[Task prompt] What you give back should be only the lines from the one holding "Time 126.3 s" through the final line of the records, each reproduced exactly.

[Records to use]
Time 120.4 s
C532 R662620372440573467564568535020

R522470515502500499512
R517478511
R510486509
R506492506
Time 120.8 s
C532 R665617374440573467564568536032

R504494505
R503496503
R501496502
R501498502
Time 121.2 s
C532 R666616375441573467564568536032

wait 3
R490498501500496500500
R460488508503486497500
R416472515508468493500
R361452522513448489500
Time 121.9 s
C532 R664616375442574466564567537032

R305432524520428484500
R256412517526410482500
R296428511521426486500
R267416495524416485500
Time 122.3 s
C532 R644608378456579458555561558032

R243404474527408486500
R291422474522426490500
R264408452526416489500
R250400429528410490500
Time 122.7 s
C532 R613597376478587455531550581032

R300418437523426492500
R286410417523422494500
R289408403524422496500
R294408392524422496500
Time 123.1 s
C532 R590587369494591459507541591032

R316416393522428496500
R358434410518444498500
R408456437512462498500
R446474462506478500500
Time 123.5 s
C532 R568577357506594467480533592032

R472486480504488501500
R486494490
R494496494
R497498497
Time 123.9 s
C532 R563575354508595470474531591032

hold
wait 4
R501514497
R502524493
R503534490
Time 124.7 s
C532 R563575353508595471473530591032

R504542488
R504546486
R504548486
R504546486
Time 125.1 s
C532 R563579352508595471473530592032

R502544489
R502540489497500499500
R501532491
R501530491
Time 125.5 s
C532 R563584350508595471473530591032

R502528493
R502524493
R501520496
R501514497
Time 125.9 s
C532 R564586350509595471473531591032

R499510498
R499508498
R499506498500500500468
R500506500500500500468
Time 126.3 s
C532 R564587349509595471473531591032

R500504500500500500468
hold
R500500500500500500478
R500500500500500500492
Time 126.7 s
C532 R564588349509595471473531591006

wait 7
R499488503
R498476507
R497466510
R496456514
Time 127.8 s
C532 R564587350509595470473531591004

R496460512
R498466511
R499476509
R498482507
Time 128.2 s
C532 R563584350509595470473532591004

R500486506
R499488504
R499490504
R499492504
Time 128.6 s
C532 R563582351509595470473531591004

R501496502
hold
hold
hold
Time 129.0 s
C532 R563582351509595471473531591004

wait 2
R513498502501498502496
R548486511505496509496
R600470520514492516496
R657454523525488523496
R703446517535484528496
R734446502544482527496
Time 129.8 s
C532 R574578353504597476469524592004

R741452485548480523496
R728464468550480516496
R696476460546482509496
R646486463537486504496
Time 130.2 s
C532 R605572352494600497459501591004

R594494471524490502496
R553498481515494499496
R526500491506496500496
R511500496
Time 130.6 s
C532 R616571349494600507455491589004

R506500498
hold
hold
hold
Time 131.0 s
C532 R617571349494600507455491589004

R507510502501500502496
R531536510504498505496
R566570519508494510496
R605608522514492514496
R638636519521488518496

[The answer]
Time 126.3 s
C532 R564587349509595471473531591032

R500504500500500500468
hold
R500500500500500500478
R500500500500500500492
Time 126.7 s
C532 R564588349509595471473531591006

wait 7
R499488503
R498476507
R497466510
R496456514
Time 127.8 s
C532 R564587350509595470473531591004

R496460512
R498466511
R499476509
R498482507
Time 128.2 s
C532 R563584350509595470473532591004

R500486506
R499488504
R499490504
R499492504
Time 128.6 s
C532 R563582351509595470473531591004

R501496502
hold
hold
hold
Time 129.0 s
C532 R563582351509595471473531591004

wait 2
R513498502501498502496
R548486511505496509496
R600470520514492516496
R657454523525488523496
R703446517535484528496
R734446502544482527496
Time 129.8 s
C532 R574578353504597476469524592004

R741452485548480523496
R728464468550480516496
R696476460546482509496
R646486463537486504496
Time 130.2 s
C532 R605572352494600497459501591004

R594494471524490502496
R553498481515494499496
R526500491506496500496
R511500496
Time 130.6 s
C532 R616571349494600507455491589004

R506500498
hold
hold
hold
Time 131.0 s
C532 R617571349494600507455491589004

R507510502501500502496
R531536510504498505496
R566570519508494510496
R605608522514492514496
R638636519521488518496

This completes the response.